Having read Cally Blackman’s ‘100 Years of Fashion Illustration’ I learnt that the French Revolution caused the publication of fashion magazines to stall in France, leaving the German publication the ‘Journal der Luxus und der Moden‘ (1786-1826) to become the most widely read fashion magazine of that time. England had also caught up with France in the pursuit of fashion, with Heideloff’s ‘Gallery of Fashion‘ (1794) being the most reputable and well-read magazine. With the emergence of fashion magazines, naturally came the question of taste; what was thought of as good taste and what was considered bad taste. After listening to BBC Radio 4’s radio show ‘In Our Time’ hosted by Melvyn Bragg on the topic of ‘Taste’, I learnt of the origin of the concept and how it became synonymous with luxury, extravagance and femininity; with some of the first ideas of taste having come from the court of Louis XIV this hardly surprises me. However, in England where there was no Versailles, there was more dispute on what ‘taste’ actually was. One of the first people to be credited with the invention of the concept of taste was the Earl of Shaftsbury. He “sought to provide a rational foundation for a seemingly subjective, emotional response to the aesthetic experience by postulating a special faculty – taste – which provided a rational basis on which such response could be regarded as universal” (Miller 2013). On ‘In Our Time’ the question whether taste was a birth right also came up, taste being originally associated with wealth and luxury and the rich having been thought of as the tastemakers, however, that is no longer the case with the emergence of high street fashion in even high-end fashion magazines, ‘good taste’ is available to everyone.

 

 

 

  • Bartlett, Cole and Rocamora (ed.) (2013), Fashion Media: Past and Present, London: Bloomsbury
  • Bidou, H. (1912), ‘Introduction’, Gazete du bon ton, November 1-4
  • Blackman, C. (2007), 100 Years of Fashion Illustration, London: Laurence King Publishing
  • BBC Radio 4, (2007), In Our Time: Taste. Available from: http://www.bbc.co.uk/programmes/b0082dzm (accessed 23/11/17)

Task 3 and 4

Blum, D.E (1993) Couture Millinery book ” Ahead of Fashion: Hats of the 20th Century ” vintage, New York, Philadelphia Museum of Art

Photograph from My Fair Lady book written by Lerner, A.J, photograph taken in (1964) The Cut ,https://www.thecut.com/2013/11/50-most-remarkable-hats-of-all-time.html (accessed 31st October 2017)

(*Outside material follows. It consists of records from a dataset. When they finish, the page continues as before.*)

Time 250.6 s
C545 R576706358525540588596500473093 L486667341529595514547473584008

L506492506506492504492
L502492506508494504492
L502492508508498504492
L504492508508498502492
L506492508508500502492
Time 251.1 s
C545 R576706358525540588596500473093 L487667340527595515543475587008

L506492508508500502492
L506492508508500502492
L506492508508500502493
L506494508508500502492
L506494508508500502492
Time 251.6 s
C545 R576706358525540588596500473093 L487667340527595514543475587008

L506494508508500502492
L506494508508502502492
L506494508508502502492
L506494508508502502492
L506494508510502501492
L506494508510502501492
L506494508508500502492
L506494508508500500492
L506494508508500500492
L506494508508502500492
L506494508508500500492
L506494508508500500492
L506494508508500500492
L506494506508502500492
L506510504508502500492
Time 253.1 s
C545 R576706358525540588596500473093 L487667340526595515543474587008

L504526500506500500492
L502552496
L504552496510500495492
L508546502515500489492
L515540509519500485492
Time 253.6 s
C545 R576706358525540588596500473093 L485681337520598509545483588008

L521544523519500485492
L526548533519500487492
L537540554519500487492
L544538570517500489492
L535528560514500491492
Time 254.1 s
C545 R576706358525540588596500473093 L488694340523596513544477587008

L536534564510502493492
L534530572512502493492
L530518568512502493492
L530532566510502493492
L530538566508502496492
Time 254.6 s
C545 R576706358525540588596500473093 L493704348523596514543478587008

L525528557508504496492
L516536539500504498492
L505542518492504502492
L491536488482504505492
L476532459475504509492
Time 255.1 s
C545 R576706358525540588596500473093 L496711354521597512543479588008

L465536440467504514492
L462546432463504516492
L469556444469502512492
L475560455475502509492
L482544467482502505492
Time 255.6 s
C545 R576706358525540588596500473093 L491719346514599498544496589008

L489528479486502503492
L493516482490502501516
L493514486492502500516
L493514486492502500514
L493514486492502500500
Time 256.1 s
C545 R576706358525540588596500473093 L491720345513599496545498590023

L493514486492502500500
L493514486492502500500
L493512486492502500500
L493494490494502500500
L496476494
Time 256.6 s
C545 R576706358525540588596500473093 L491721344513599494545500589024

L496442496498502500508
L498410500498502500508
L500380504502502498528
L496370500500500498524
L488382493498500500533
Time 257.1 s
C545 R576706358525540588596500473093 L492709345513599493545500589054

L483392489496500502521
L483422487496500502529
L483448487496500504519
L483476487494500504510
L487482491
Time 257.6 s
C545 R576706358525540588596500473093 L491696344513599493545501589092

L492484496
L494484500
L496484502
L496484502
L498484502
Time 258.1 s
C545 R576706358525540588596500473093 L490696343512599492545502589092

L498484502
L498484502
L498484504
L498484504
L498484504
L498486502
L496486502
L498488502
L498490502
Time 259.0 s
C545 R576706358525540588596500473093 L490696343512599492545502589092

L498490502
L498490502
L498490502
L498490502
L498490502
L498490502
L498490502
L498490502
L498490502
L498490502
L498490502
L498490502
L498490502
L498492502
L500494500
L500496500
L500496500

Marie Claire Magazine cover (1939) Marie Claire Magazine, June edition

Hats and accessories throughout history have forever been changing which is inspiring towards the history of accessories and fashion. It is not only fashion that is changing with the trends but also the accessories that assist them. Audrey Hepburn has been an icon for fashion and modelling. Hepburn can be seen modelling a lavish hat that inspired, looking further into the way hats and accessories can be a way of showing of class and wealth during these time periods. ‘Marie Claire’ was a popular ladies magazine published throughout the 20th Century showing off sophistication and modernism through stylish accessories mainly on her love for hats. Hats are the main feature of her covers showing them off proudly in bold and statement colours casting a strong emphasis in change throughout each edition. This can still be seen in today’s work. Feathers are frequently used through hats in this era due to them being popular for events like weddings and celebrations. The extravagance that a feather allows channels through the beholder and allows confidence and security to be restored. From looking at these three different areas I have learnt that accessories where a huge popularity during history and different medias made this notion even more aware by pronouncing lavishness and beauty as their main attraction when looking at these accessories for the 20th centuries women’s event outfit.